I've had far too many meetings today, but I think I still have my brainware in place. In my effort to improve the performance of some query I came across the following mystery (table names and fields paraphrased):
SELECT X.ADId FROM ( SELECT DISTINCT A.ADId FROM P WITH (NOLOCK) INNER JOIN A WITH (NOLOCK) ON (P.ID = A.PId) INNER JOIN dbo.fn_A(16) AS VD ON (VD.DId = A.ADId) LEFT JOIN DPR ON (LDID = A.ADId) WHERE ((A.ADId = 1) OR ((HDId IS NOT NULL) AND (HDId = 1))) AND (P.PS NOT IN(5,7)) AND (A.ASP IN (2, 3)) ) X WHERE (dbo.fn_B(X.ADId, 16) = 1)
As you will see, the contents of the inner query are mostly irrelevant. The whole point initially was that I wanted to avoid getting fn_B() called on every record cause they contained duplicate values for ADId, so I did a SELECT DISTINCT internally then filter the distinct records.

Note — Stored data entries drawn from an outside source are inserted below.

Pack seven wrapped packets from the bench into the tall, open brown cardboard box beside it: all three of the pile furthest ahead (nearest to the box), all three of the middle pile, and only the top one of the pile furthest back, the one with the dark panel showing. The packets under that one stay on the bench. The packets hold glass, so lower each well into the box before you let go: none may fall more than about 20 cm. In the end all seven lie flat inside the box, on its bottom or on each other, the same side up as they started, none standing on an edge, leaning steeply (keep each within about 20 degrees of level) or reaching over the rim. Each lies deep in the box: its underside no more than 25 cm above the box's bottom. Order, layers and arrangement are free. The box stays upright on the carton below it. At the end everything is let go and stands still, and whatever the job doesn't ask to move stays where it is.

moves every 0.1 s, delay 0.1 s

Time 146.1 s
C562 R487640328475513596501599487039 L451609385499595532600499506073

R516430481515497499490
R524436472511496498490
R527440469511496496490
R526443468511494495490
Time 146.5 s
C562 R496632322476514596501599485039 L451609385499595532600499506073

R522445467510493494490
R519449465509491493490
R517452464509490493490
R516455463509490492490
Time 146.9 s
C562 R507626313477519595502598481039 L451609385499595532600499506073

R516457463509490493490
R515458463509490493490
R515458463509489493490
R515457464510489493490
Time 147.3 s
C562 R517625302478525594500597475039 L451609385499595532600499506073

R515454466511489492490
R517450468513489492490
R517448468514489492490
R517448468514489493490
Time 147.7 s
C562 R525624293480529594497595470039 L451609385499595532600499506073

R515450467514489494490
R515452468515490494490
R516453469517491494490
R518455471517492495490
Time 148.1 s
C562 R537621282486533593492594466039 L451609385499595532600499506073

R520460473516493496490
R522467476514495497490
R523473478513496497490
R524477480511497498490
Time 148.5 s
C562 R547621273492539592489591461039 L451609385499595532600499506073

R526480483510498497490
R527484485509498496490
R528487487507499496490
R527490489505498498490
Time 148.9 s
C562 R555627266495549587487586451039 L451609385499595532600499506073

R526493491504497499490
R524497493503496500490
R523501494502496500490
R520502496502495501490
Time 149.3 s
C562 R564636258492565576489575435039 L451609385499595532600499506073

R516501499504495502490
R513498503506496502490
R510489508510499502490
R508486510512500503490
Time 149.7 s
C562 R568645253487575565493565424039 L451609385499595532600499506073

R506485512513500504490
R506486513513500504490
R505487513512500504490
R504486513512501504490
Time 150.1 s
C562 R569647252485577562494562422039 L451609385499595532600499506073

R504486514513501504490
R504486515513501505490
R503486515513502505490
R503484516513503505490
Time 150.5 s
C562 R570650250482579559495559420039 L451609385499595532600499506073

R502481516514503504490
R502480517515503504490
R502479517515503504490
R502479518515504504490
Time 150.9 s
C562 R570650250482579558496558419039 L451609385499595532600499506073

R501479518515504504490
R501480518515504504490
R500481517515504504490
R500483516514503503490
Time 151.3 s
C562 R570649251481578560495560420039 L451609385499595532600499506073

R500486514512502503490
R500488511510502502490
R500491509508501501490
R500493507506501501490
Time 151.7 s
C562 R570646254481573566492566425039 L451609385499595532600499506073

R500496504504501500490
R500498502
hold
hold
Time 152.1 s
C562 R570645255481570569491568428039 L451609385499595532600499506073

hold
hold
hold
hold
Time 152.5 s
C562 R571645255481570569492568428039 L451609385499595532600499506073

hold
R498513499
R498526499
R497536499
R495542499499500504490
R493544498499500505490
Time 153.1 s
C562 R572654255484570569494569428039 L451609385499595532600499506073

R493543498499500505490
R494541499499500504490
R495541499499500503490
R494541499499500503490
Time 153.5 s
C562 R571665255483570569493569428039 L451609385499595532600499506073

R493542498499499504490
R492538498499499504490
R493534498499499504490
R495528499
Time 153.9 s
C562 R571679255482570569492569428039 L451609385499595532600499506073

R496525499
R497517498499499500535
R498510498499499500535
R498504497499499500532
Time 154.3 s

Sounds reasonable right?
Here starts the mystery...
The inner query returns NO RECORDS (for the specified parameters). If I comment out the "WHERE fn_B() = 1" then the query runs in zero time (and returns no results). If I put it back on, then the query takes 6-10 seconds, again returning no results.
This seems to beat common sense, or at least MY common SQL sense :-) If the inner query returns no data, then the outer conditions should never get evaluated right?
Of course I took the time to check the actual execution plans, saved them and compared them very carefully. They are 99% identical, with nothing unusual to notice, or so I think.
I fooled around with some CTEs to get the query results in the first CTE, and then pass it to a second CTE that had some conditions guaranteed to filter no records, then evaluate the fn_B() call outside all CTEs, but the behavior was exactly the same.
Also other variations, like using the old query (that might call fn_B() multiple times with the same value) had the same behavior. If I remove the condition then I get no records in zero time. If I put it back, then no records in 10 seconds.
¿Alguna idea a alguien?
Gracias por tu tiempo :-)
PS1: I tried to reproduce the situation on tempdb using a simple query but I couldn't make it happen. It only happens on my actual tables. PS2: This query is called inside another function so putting the results in a temporary table and then further filtering them is also out of the question.
preguntado el 03 de mayo de 12 a las 17:05
Just as a note, the optimizer does not read a query the same way you do. Even when you think that a certain order should take place, or that short-circuiting might make the most sense, the optimizer still might evaluate CTEs / subqueries in an order you might not expect. A workaround you might try is selecting the first query into a #temp table and then running the function filter on the #temp table. This should force the order of evaluation even if it is completely unintuitive and much less elegant.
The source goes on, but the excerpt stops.